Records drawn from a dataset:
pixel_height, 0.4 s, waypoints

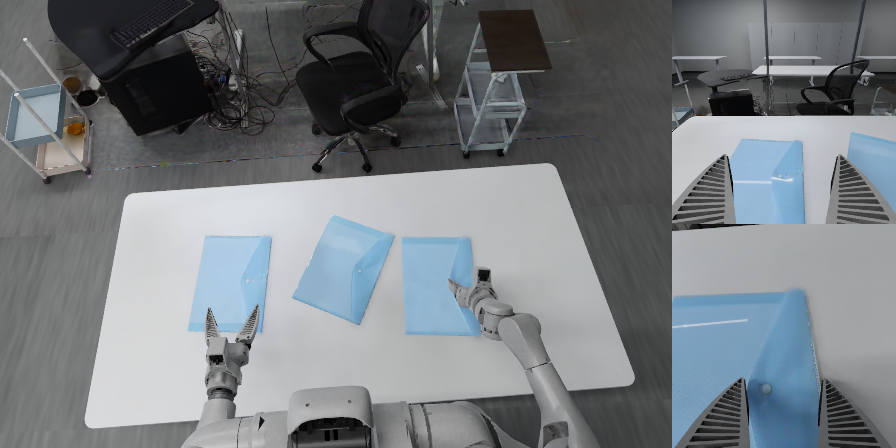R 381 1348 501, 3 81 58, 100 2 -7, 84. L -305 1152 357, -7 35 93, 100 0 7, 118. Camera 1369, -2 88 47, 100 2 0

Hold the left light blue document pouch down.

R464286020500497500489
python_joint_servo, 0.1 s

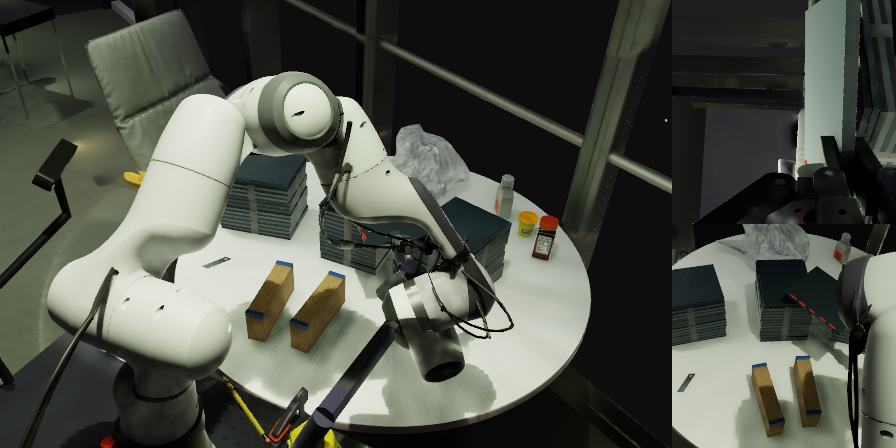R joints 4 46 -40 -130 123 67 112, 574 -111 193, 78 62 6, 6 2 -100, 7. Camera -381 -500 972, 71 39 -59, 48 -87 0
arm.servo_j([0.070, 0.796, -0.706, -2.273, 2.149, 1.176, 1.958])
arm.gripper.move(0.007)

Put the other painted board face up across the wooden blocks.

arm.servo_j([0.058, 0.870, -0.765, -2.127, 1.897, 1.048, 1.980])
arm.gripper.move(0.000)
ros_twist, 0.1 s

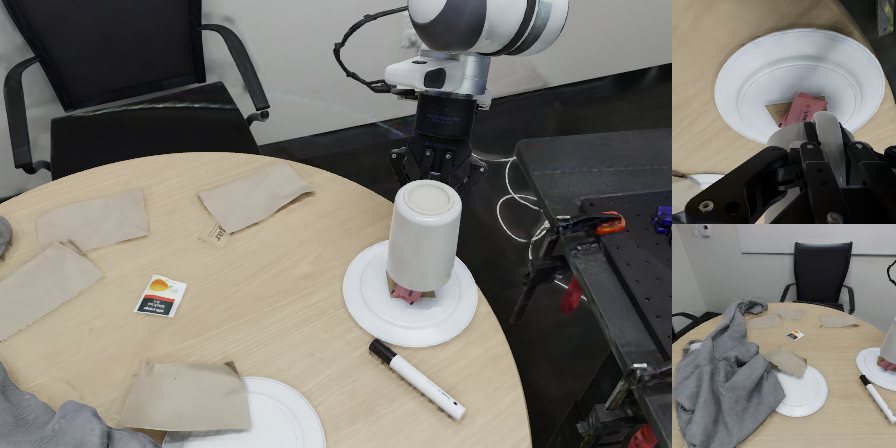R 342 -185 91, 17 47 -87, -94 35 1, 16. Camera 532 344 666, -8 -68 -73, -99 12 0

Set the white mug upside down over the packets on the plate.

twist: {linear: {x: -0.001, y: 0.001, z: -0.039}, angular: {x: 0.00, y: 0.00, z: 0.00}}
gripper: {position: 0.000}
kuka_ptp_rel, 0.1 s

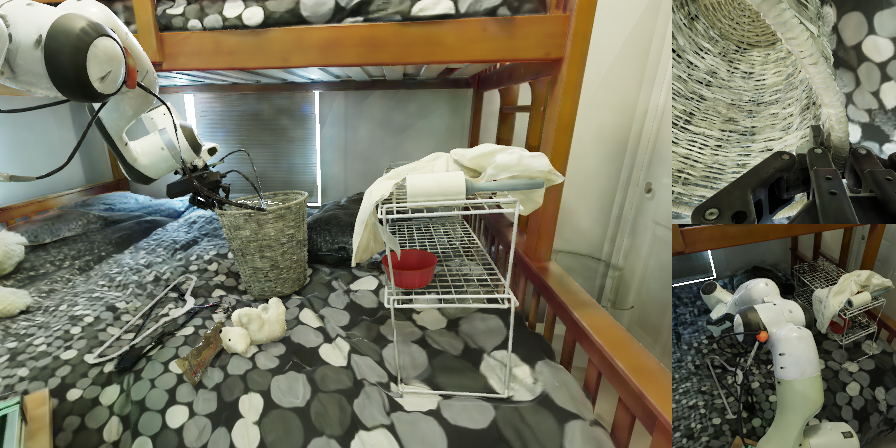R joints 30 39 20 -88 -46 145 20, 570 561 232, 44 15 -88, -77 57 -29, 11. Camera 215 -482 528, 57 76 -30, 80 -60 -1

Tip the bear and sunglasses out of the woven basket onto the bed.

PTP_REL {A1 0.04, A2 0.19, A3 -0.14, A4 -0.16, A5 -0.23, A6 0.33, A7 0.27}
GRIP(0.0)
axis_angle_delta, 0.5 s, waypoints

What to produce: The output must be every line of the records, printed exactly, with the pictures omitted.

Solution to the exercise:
pixel_height, 0.4 s, waypoints

R 381 1348 501, 3 81 58, 100 2 -7, 84. L -305 1152 357, -7 35 93, 100 0 7, 118. Camera 1369, -2 88 47, 100 2 0

Hold the left light blue document pouch down.

R464286020500497500489
python_joint_servo, 0.1 s

R joints 4 46 -40 -130 123 67 112, 574 -111 193, 78 62 6, 6 2 -100, 7. Camera -381 -500 972, 71 39 -59, 48 -87 0
arm.servo_j([0.070, 0.796, -0.706, -2.273, 2.149, 1.176, 1.958])
arm.gripper.move(0.007)

Put the other painted board face up across the wooden blocks.

arm.servo_j([0.058, 0.870, -0.765, -2.127, 1.897, 1.048, 1.980])
arm.gripper.move(0.000)
ros_twist, 0.1 s

R 342 -185 91, 17 47 -87, -94 35 1, 16. Camera 532 344 666, -8 -68 -73, -99 12 0

Set the white mug upside down over the packets on the plate.

twist: {linear: {x: -0.001, y: 0.001, z: -0.039}, angular: {x: 0.00, y: 0.00, z: 0.00}}
gripper: {position: 0.000}
kuka_ptp_rel, 0.1 s

R joints 30 39 20 -88 -46 145 20, 570 561 232, 44 15 -88, -77 57 -29, 11. Camera 215 -482 528, 57 76 -30, 80 -60 -1

Tip the bear and sunglasses out of the woven basket onto the bed.

PTP_REL {A1 0.04, A2 0.19, A3 -0.14, A4 -0.16, A5 -0.23, A6 0.33, A7 0.27}
GRIP(0.0)
axis_angle_delta, 0.5 s, waypoints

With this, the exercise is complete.